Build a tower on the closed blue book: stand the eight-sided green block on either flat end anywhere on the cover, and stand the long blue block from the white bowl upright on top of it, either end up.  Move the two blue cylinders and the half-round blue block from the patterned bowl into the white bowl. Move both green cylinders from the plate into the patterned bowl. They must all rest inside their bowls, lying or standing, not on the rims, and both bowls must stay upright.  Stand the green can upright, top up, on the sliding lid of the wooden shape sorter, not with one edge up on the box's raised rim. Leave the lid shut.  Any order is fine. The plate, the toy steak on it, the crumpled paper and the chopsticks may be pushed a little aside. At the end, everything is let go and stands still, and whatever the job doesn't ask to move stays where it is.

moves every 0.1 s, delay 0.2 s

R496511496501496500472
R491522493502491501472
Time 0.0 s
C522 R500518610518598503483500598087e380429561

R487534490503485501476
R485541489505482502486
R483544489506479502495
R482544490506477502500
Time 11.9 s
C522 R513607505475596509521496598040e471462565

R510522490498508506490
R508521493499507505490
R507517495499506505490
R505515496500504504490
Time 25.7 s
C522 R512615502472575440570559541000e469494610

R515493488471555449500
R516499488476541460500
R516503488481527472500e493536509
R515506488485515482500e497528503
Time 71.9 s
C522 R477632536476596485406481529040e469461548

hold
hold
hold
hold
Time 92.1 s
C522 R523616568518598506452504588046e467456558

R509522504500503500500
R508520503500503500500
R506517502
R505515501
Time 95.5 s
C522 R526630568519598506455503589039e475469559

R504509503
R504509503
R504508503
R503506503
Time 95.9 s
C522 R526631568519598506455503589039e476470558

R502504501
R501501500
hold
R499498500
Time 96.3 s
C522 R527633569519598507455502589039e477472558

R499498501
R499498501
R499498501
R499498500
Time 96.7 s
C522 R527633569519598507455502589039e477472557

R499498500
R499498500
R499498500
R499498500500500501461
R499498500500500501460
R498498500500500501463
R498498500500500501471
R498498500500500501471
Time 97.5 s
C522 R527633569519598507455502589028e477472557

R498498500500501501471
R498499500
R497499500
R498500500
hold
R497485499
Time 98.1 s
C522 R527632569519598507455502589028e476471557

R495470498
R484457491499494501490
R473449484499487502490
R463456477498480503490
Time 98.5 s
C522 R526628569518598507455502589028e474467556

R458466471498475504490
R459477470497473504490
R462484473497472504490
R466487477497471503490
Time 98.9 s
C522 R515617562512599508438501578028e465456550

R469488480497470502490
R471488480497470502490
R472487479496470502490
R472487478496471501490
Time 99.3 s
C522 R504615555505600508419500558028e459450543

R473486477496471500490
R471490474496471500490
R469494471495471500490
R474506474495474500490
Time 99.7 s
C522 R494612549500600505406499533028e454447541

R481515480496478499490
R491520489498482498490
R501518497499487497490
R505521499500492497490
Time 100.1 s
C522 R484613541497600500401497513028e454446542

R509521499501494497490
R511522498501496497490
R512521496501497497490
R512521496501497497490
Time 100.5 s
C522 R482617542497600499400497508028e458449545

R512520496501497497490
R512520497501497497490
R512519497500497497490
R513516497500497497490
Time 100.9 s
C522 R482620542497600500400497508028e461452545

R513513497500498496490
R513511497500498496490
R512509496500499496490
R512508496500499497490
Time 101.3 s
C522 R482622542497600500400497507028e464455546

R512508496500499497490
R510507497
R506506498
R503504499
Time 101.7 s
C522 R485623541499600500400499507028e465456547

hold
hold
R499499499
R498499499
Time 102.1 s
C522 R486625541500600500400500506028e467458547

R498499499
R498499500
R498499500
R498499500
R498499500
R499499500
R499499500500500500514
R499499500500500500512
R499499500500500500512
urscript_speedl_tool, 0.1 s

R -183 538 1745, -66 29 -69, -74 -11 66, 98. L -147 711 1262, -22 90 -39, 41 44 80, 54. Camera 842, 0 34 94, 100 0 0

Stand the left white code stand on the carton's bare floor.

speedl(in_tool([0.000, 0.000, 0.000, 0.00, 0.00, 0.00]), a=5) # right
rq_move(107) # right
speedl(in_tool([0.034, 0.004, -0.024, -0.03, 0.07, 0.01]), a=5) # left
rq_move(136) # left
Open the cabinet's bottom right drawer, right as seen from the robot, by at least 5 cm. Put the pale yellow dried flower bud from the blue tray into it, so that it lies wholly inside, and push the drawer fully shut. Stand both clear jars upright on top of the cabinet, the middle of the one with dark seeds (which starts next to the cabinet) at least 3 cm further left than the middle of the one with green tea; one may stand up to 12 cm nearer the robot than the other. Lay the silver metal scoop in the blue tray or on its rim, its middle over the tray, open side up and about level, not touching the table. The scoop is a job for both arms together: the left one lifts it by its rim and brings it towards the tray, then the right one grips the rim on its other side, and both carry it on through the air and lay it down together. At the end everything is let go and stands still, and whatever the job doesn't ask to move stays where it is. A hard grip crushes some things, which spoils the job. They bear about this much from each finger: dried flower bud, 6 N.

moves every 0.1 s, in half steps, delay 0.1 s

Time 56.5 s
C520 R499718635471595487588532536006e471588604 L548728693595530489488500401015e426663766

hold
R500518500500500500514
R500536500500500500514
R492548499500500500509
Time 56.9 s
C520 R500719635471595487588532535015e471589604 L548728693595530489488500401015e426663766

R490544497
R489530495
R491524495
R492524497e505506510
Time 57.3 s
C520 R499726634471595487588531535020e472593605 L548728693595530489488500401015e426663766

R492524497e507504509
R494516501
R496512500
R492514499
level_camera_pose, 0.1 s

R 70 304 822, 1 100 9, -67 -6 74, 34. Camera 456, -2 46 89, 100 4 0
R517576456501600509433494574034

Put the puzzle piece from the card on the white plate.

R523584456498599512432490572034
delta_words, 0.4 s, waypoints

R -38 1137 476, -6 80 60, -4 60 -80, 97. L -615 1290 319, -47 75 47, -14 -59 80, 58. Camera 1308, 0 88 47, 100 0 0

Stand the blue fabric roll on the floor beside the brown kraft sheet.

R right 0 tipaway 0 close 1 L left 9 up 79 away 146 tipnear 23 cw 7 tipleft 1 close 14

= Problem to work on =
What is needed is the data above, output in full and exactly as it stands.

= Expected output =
Build a tower on the closed blue book: stand the eight-sided green block on either flat end anywhere on the cover, and stand the long blue block from the white bowl upright on top of it, either end up.  Move the two blue cylinders and the half-round blue block from the patterned bowl into the white bowl. Move both green cylinders from the plate into the patterned bowl. They must all rest inside their bowls, lying or standing, not on the rims, and both bowls must stay upright.  Stand the green can upright, top up, on the sliding lid of the wooden shape sorter, not with one edge up on the box's raised rim. Leave the lid shut.  Any order is fine. The plate, the toy steak on it, the crumpled paper and the chopsticks may be pushed a little aside. At the end, everything is let go and stands still, and whatever the job doesn't ask to move stays where it is.

moves every 0.1 s, delay 0.2 s

R496511496501496500472
R491522493502491501472
Time 0.0 s
C522 R500518610518598503483500598087e380429561

R487534490503485501476
R485541489505482502486
R483544489506479502495
R482544490506477502500
Time 11.9 s
C522 R513607505475596509521496598040e471462565

R510522490498508506490
R508521493499507505490
R507517495499506505490
R505515496500504504490
Time 25.7 s
C522 R512615502472575440570559541000e469494610

R515493488471555449500
R516499488476541460500
R516503488481527472500e493536509
R515506488485515482500e497528503
Time 71.9 s
C522 R477632536476596485406481529040e469461548

hold
hold
hold
hold
Time 92.1 s
C522 R523616568518598506452504588046e467456558

R509522504500503500500
R508520503500503500500
R506517502
R505515501
Time 95.5 s
C522 R526630568519598506455503589039e475469559

R504509503
R504509503
R504508503
R503506503
Time 95.9 s
C522 R526631568519598506455503589039e476470558

R502504501
R501501500
hold
R499498500
Time 96.3 s
C522 R527633569519598507455502589039e477472558

R499498501
R499498501
R499498501
R499498500
Time 96.7 s
C522 R527633569519598507455502589039e477472557

R499498500
R499498500
R499498500
R499498500500500501461
R499498500500500501460
R498498500500500501463
R498498500500500501471
R498498500500500501471
Time 97.5 s
C522 R527633569519598507455502589028e477472557

R498498500500501501471
R498499500
R497499500
R498500500
hold
R497485499
Time 98.1 s
C522 R527632569519598507455502589028e476471557

R495470498
R484457491499494501490
R473449484499487502490
R463456477498480503490
Time 98.5 s
C522 R526628569518598507455502589028e474467556

R458466471498475504490
R459477470497473504490
R462484473497472504490
R466487477497471503490
Time 98.9 s
C522 R515617562512599508438501578028e465456550

R469488480497470502490
R471488480497470502490
R472487479496470502490
R472487478496471501490
Time 99.3 s
C522 R504615555505600508419500558028e459450543

R473486477496471500490
R471490474496471500490
R469494471495471500490
R474506474495474500490
Time 99.7 s
C522 R494612549500600505406499533028e454447541

R481515480496478499490
R491520489498482498490
R501518497499487497490
R505521499500492497490
Time 100.1 s
C522 R484613541497600500401497513028e454446542

R509521499501494497490
R511522498501496497490
R512521496501497497490
R512521496501497497490
Time 100.5 s
C522 R482617542497600499400497508028e458449545

R512520496501497497490
R512520497501497497490
R512519497500497497490
R513516497500497497490
Time 100.9 s
C522 R482620542497600500400497508028e461452545

R513513497500498496490
R513511497500498496490
R512509496500499496490
R512508496500499497490
Time 101.3 s
C522 R482622542497600500400497507028e464455546

R512508496500499497490
R510507497
R506506498
R503504499
Time 101.7 s
C522 R485623541499600500400499507028e465456547

hold
hold
R499499499
R498499499
Time 102.1 s
C522 R486625541500600500400500506028e467458547

R498499499
R498499500
R498499500
R498499500
R498499500
R499499500
R499499500500500500514
R499499500500500500512
R499499500500500500512
urscript_speedl_tool, 0.1 s

R -183 538 1745, -66 29 -69, -74 -11 66, 98. L -147 711 1262, -22 90 -39, 41 44 80, 54. Camera 842, 0 34 94, 100 0 0

Stand the left white code stand on the carton's bare floor.

speedl(in_tool([0.000, 0.000, 0.000, 0.00, 0.00, 0.00]), a=5) # right
rq_move(107) # right
speedl(in_tool([0.034, 0.004, -0.024, -0.03, 0.07, 0.01]), a=5) # left
rq_move(136) # left
Open the cabinet's bottom right drawer, right as seen from the robot, by at least 5 cm. Put the pale yellow dried flower bud from the blue tray into it, so that it lies wholly inside, and push the drawer fully shut. Stand both clear jars upright on top of the cabinet, the middle of the one with dark seeds (which starts next to the cabinet) at least 3 cm further left than the middle of the one with green tea; one may stand up to 12 cm nearer the robot than the other. Lay the silver metal scoop in the blue tray or on its rim, its middle over the tray, open side up and about level, not touching the table. The scoop is a job for both arms together: the left one lifts it by its rim and brings it towards the tray, then the right one grips the rim on its other side, and both carry it on through the air and lay it down together. At the end everything is let go and stands still, and whatever the job doesn't ask to move stays where it is. A hard grip crushes some things, which spoils the job. They bear about this much from each finger: dried flower bud, 6 N.

moves every 0.1 s, in half steps, delay 0.1 s

Time 56.5 s
C520 R499718635471595487588532536006e471588604 L548728693595530489488500401015e426663766

hold
R500518500500500500514
R500536500500500500514
R492548499500500500509
Time 56.9 s
C520 R500719635471595487588532535015e471589604 L548728693595530489488500401015e426663766

R490544497
R489530495
R491524495
R492524497e505506510
Time 57.3 s
C520 R499726634471595487588531535020e472593605 L548728693595530489488500401015e426663766

R492524497e507504509
R494516501
R496512500
R492514499
level_camera_pose, 0.1 s

R 70 304 822, 1 100 9, -67 -6 74, 34. Camera 456, -2 46 89, 100 4 0
R517576456501600509433494574034

Put the puzzle piece from the card on the white plate.

R523584456498599512432490572034
delta_words, 0.4 s, waypoints

R -38 1137 476, -6 80 60, -4 60 -80, 97. L -615 1290 319, -47 75 47, -14 -59 80, 58. Camera 1308, 0 88 47, 100 0 0

Stand the blue fabric roll on the floor beside the brown kraft sheet.

R right 0 tipaway 0 close 1 L left 9 up 79 away 146 tipnear 23 cw 7 tipleft 1 close 14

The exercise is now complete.